The universe gave a nod and a wink to this discussion on our trip home from Albuquerque. We had been scheduled to fly United from Albuquerque to Chicago, where we’d pick up a Virgin flight to London. When we got to the Albuquerque airport, we discovered that our United flight was so delayed that we would likely miss the Virgin flight in Chicago.
The marvelously dedicated man behind the desk at United spent close to an hour, painstakingly ensuring that we would be switched to a later United flight in Chicago so that we’d be sure to make the connection.
During the second leg of our trip home, I uncharacteristically became obsessed with our baggage-claim tickets, to the point where I kept pestering my husband Bryan: Where are they? Are they safe?
As it happened, the flight attendants in our overnight plane to London left all of us to sleep until the very last minute. In the general scramble to ready ourselves and get out the door, Bryan left the baggage-claim tickets in his book on his seat.
After discovering this while on line through passport control, I smiled.
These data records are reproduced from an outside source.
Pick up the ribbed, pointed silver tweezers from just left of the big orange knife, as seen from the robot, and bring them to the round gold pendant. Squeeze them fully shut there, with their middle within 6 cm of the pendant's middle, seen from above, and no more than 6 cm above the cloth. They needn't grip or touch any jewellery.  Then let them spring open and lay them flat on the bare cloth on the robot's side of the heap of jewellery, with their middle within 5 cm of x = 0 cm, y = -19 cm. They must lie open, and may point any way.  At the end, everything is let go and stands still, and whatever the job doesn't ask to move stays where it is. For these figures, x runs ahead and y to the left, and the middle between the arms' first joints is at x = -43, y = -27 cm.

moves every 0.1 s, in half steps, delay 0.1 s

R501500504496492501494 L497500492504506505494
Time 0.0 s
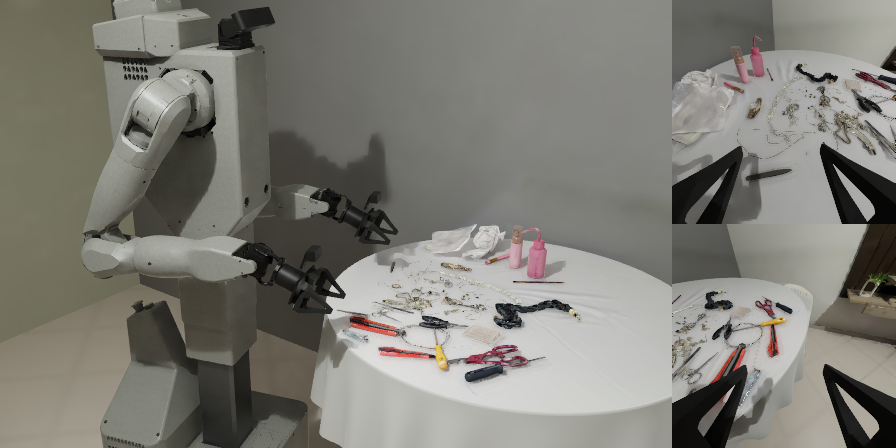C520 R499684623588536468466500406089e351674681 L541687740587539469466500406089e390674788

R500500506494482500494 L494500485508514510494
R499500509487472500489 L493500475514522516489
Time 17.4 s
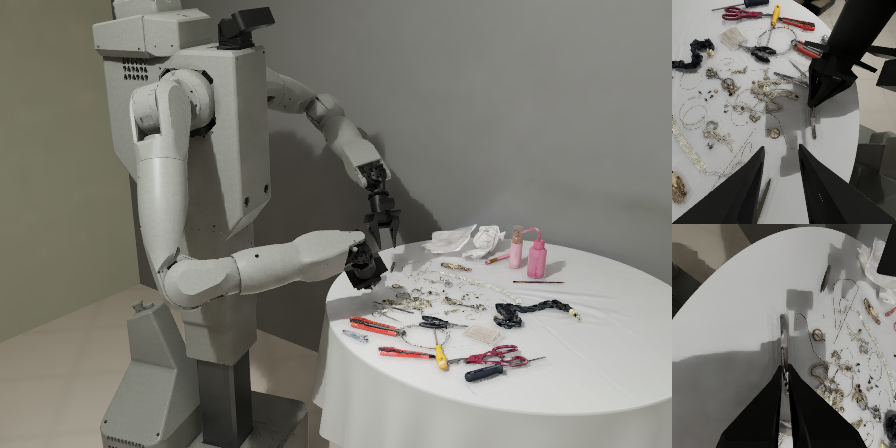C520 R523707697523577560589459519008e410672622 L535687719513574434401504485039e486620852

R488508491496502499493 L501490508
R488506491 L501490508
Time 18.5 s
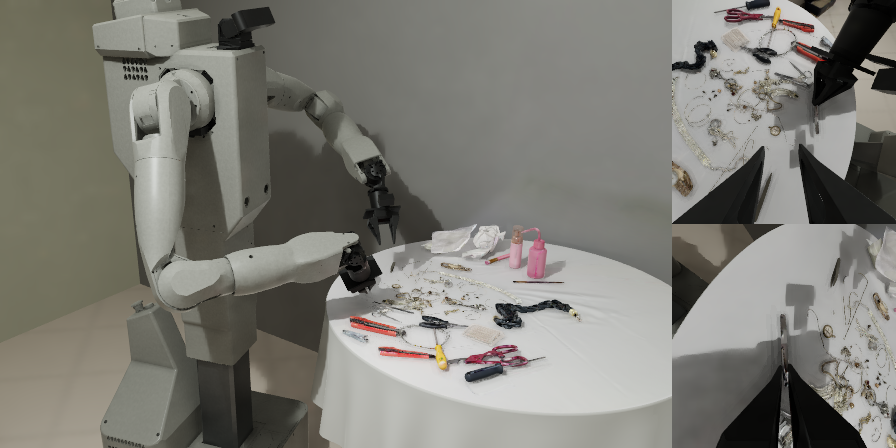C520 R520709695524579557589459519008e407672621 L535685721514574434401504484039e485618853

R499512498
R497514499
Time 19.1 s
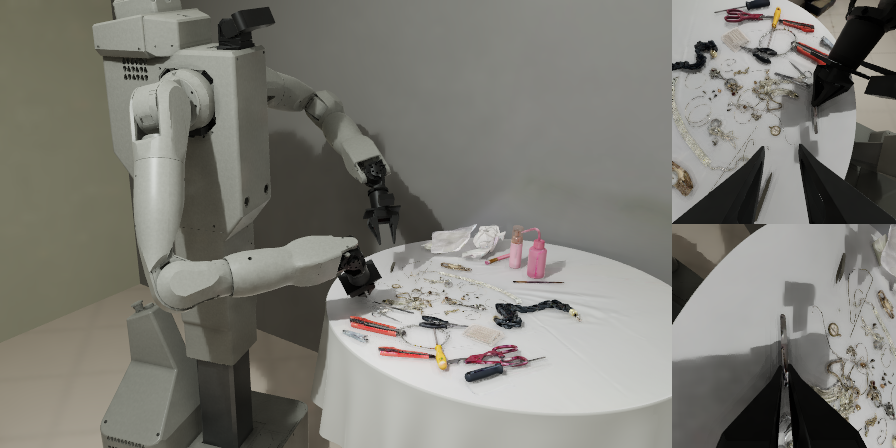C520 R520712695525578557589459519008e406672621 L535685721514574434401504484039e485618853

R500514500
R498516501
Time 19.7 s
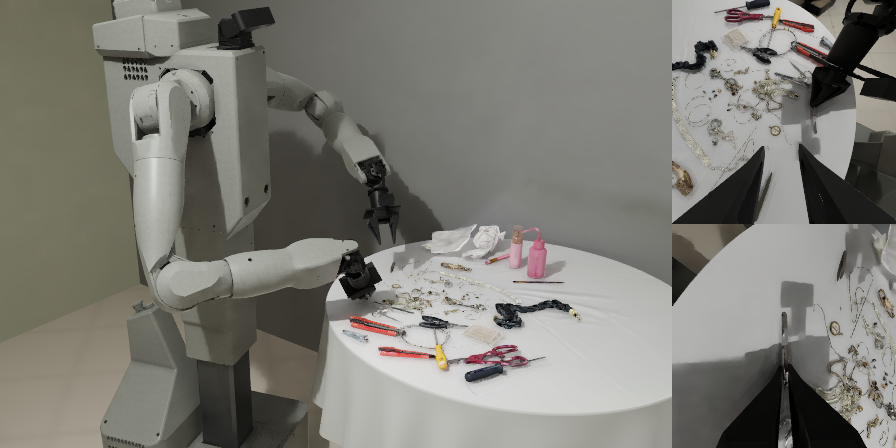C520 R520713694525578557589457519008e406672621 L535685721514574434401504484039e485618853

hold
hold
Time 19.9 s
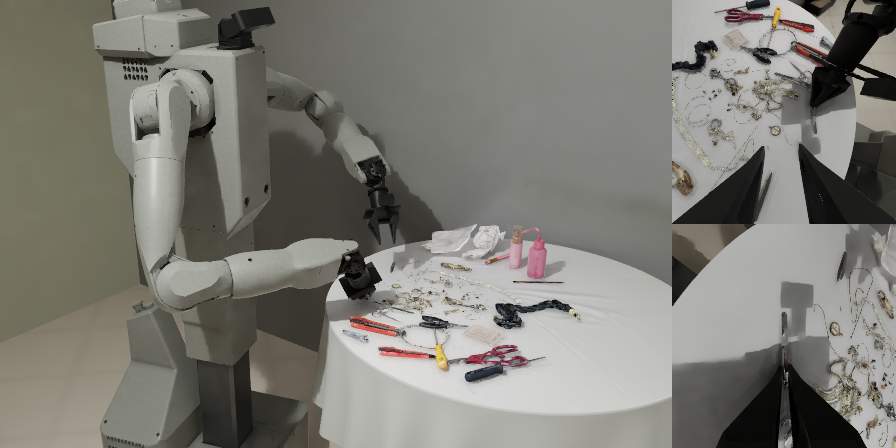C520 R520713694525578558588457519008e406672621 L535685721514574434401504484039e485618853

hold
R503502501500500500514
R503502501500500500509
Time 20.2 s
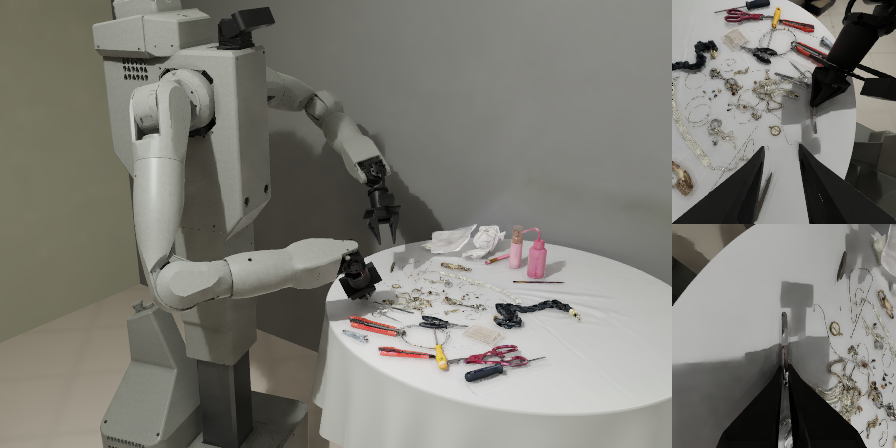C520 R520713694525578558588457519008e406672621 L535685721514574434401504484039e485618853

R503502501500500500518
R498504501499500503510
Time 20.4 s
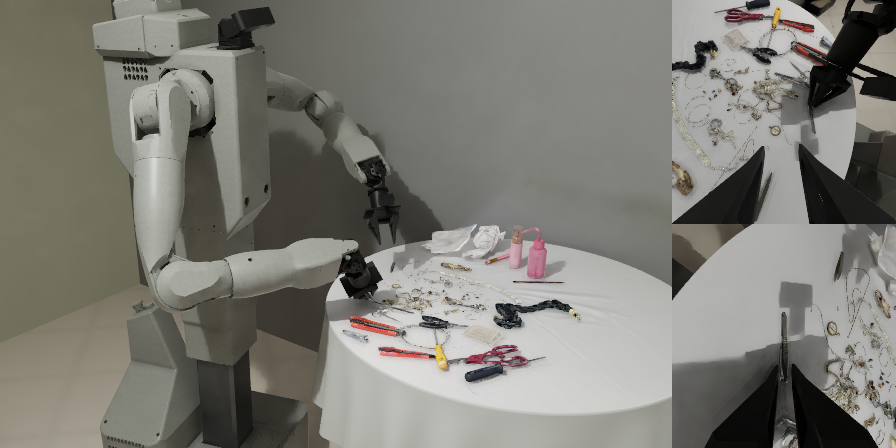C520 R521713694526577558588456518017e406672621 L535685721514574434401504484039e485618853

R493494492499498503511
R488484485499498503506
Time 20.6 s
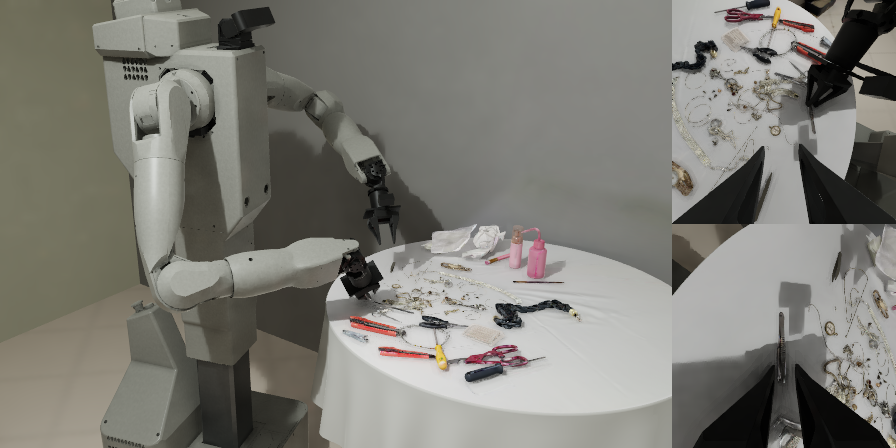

I often get many early warning hits like this. “I just hope we’re not going to need them,” I thought, but when our baggage didn’t arrive, I wasn’t particularly surprised.
It turned out we didn’t need the tickets. Through its computer tracking system, United located the bags, which had gone to Virgin, despite our change of flight, and they arrived the following day. I had to chuckle over the events because they offered me another reminder of the power of premonitions.
I had been hearing that small voice within me loud and clear. Pay attention to me, it seemed to be saying. At some point you’re really going to need to.